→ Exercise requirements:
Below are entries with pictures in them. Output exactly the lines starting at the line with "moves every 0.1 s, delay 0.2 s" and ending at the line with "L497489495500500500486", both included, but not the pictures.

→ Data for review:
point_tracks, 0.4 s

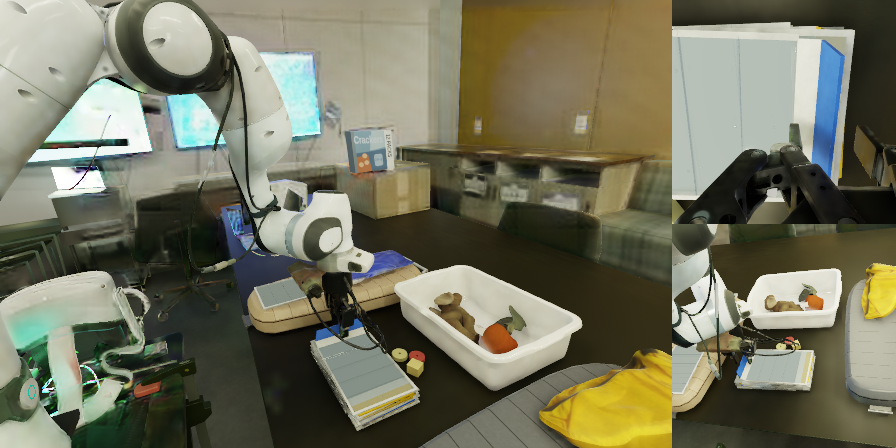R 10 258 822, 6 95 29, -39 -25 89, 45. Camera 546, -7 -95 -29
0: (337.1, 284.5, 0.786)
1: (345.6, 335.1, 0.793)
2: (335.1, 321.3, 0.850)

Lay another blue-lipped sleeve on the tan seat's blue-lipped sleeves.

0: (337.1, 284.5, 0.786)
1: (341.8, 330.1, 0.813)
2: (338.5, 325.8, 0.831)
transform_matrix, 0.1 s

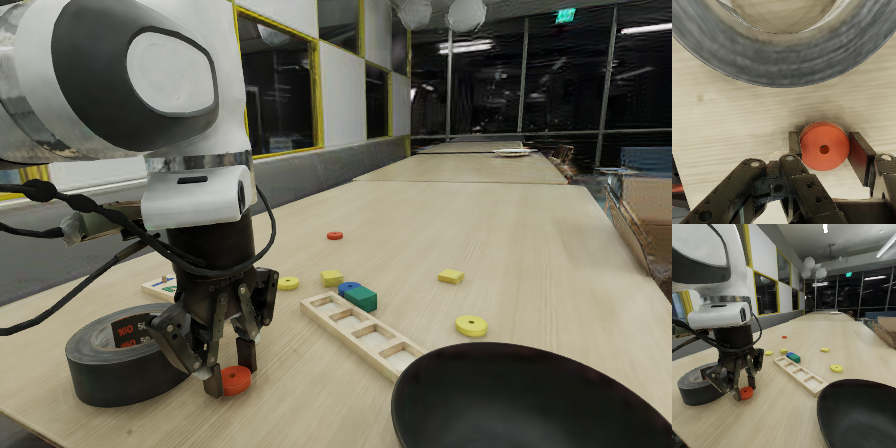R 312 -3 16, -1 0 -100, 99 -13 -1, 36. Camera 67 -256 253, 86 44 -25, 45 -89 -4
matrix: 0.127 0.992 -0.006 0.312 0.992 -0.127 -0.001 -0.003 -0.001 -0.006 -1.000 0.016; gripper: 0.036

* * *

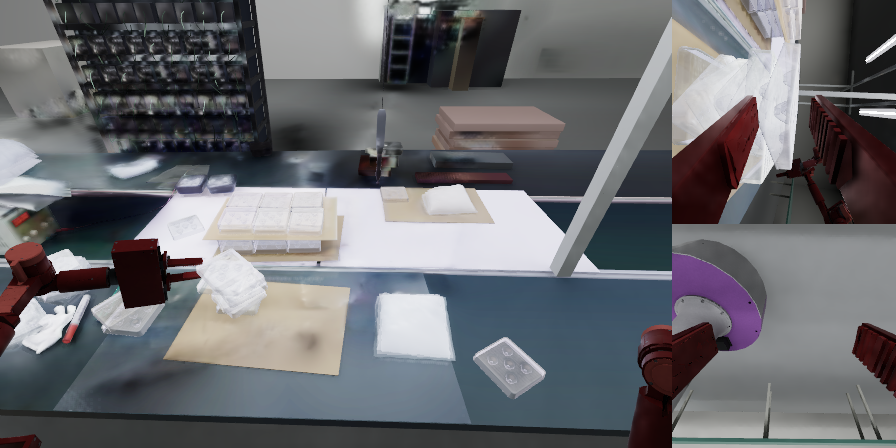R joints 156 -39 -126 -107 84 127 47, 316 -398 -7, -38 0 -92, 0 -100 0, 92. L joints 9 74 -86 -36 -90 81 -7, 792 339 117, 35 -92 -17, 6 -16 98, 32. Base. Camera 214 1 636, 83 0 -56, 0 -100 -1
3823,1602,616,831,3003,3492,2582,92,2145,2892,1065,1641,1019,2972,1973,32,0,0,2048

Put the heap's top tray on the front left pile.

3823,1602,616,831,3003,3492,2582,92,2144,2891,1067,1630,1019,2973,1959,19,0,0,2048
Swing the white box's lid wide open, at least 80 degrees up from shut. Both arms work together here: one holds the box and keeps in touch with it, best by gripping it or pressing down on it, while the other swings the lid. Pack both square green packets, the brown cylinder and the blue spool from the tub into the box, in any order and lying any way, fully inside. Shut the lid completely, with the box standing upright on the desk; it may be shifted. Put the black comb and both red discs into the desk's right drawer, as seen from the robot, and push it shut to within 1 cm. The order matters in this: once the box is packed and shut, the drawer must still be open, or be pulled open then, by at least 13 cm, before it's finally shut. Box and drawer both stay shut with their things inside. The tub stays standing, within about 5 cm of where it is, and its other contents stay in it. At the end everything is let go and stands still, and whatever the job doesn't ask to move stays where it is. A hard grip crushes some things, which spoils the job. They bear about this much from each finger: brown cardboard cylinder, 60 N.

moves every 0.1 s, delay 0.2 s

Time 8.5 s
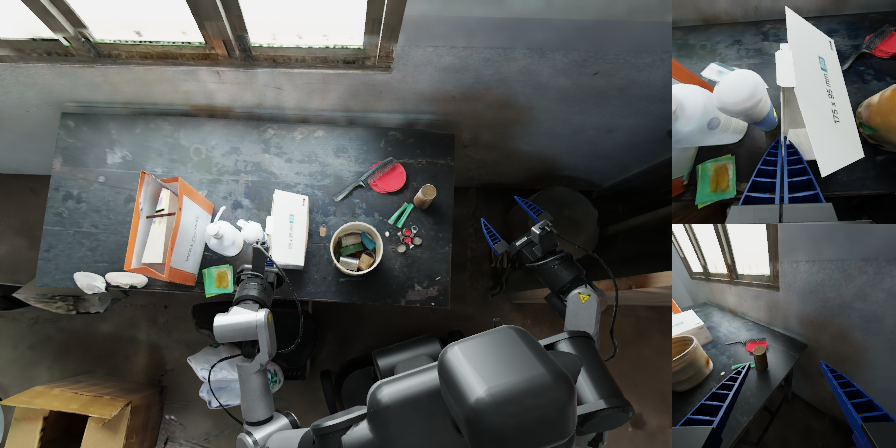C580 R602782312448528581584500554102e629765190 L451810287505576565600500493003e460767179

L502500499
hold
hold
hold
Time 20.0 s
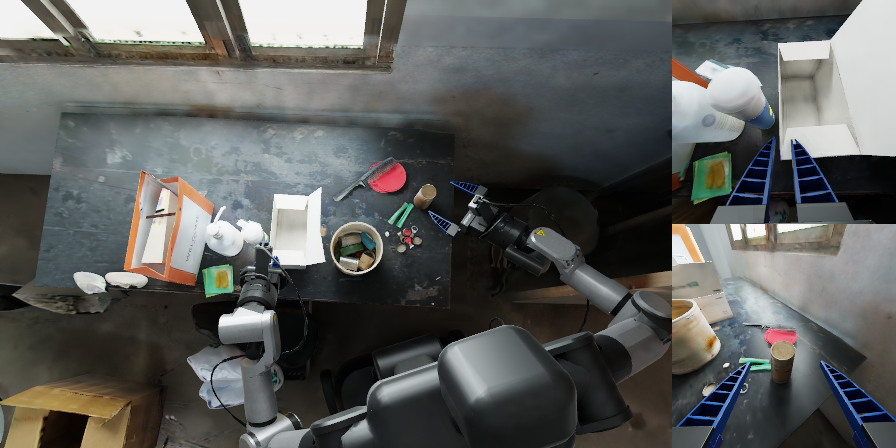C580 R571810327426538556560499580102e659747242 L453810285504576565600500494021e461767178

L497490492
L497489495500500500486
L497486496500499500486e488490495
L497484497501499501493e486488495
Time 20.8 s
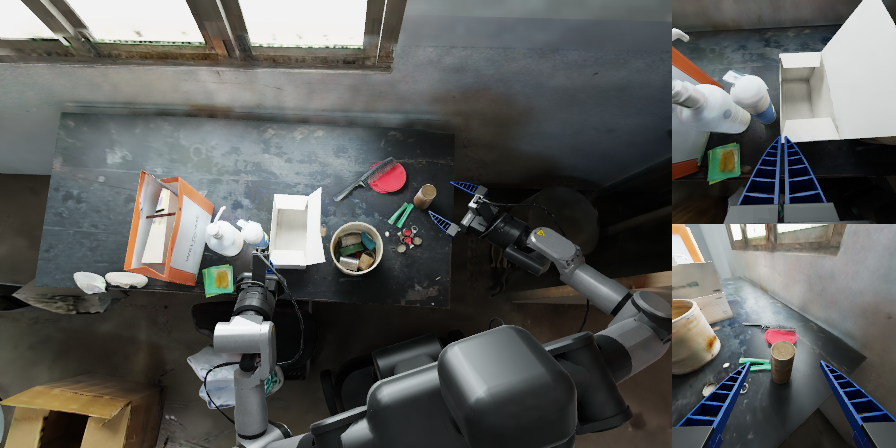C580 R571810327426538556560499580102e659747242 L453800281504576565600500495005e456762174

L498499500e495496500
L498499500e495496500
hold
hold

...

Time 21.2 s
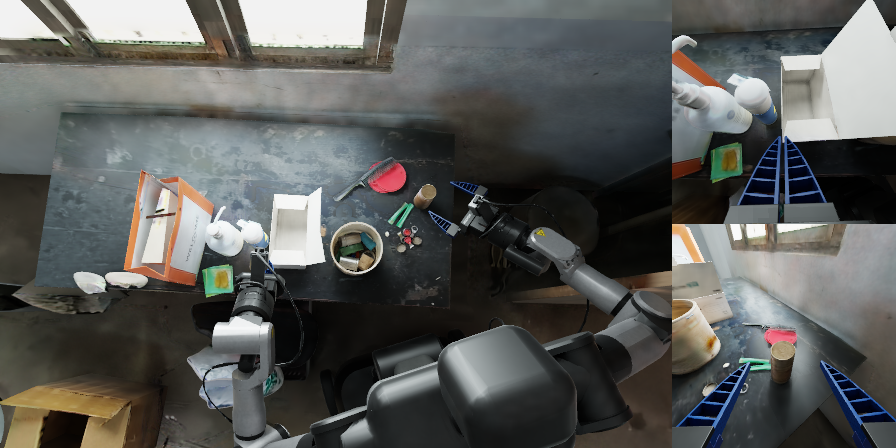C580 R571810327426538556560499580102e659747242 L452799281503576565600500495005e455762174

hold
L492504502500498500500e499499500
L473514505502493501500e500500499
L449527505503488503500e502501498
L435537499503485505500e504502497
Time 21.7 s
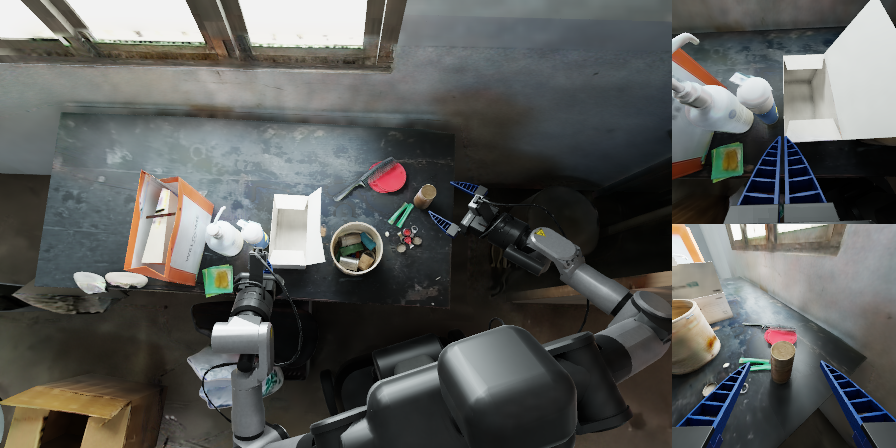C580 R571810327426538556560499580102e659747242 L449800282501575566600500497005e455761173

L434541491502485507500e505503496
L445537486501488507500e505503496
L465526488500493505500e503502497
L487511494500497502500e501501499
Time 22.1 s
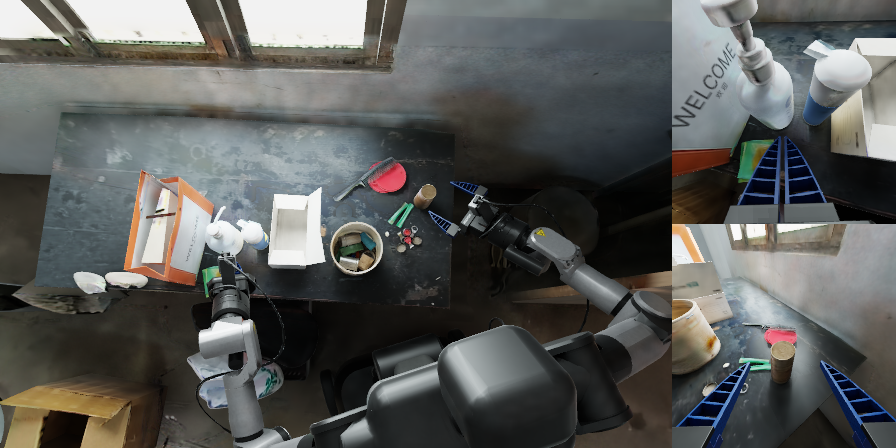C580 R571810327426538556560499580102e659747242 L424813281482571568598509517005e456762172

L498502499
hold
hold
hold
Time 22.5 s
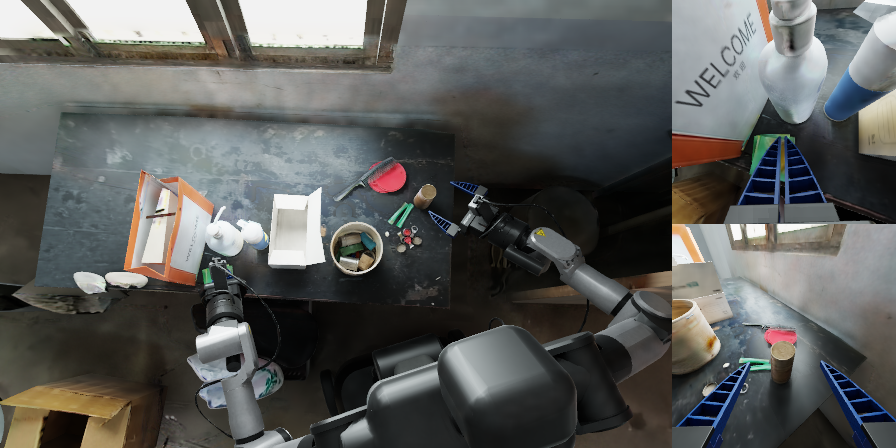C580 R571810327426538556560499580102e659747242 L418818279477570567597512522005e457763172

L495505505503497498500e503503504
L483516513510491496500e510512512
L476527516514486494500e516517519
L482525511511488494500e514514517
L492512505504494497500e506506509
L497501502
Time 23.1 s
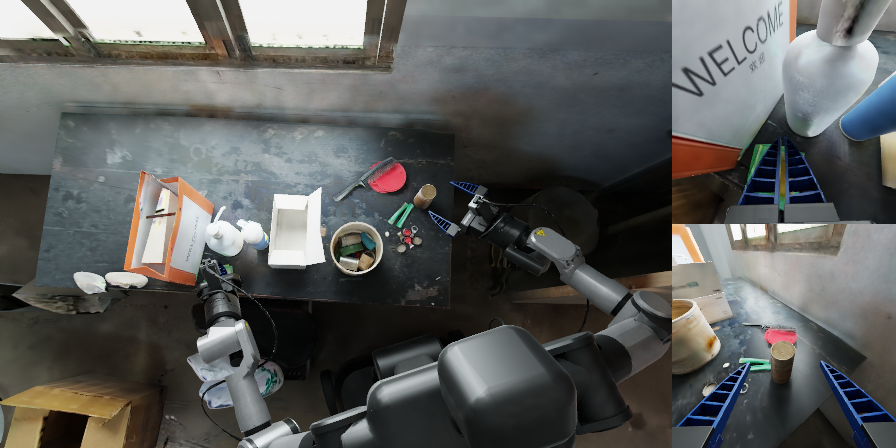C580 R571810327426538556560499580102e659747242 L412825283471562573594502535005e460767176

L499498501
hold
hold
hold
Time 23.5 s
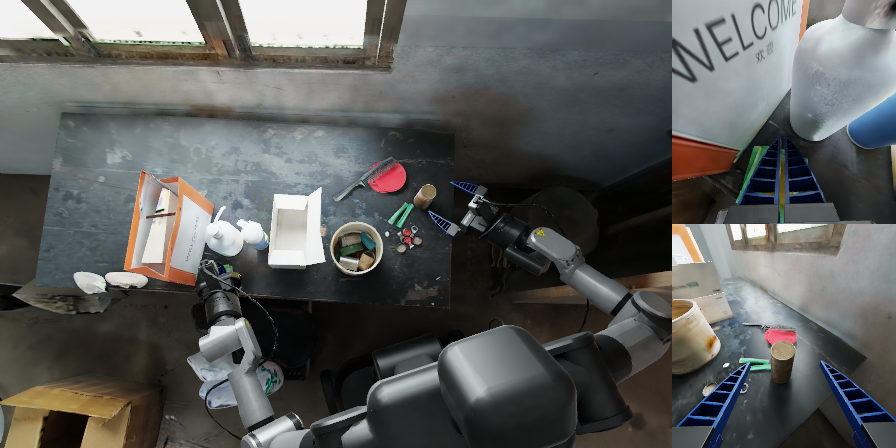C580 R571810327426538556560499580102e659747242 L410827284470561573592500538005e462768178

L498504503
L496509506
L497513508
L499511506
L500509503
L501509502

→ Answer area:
moves every 0.1 s, delay 0.2 s

Time 8.5 s
C580 R602782312448528581584500554102e629765190 L451810287505576565600500493003e460767179

L502500499
hold
hold
hold
Time 20.0 s
C580 R571810327426538556560499580102e659747242 L453810285504576565600500494021e461767178

L497490492
L497489495500500500486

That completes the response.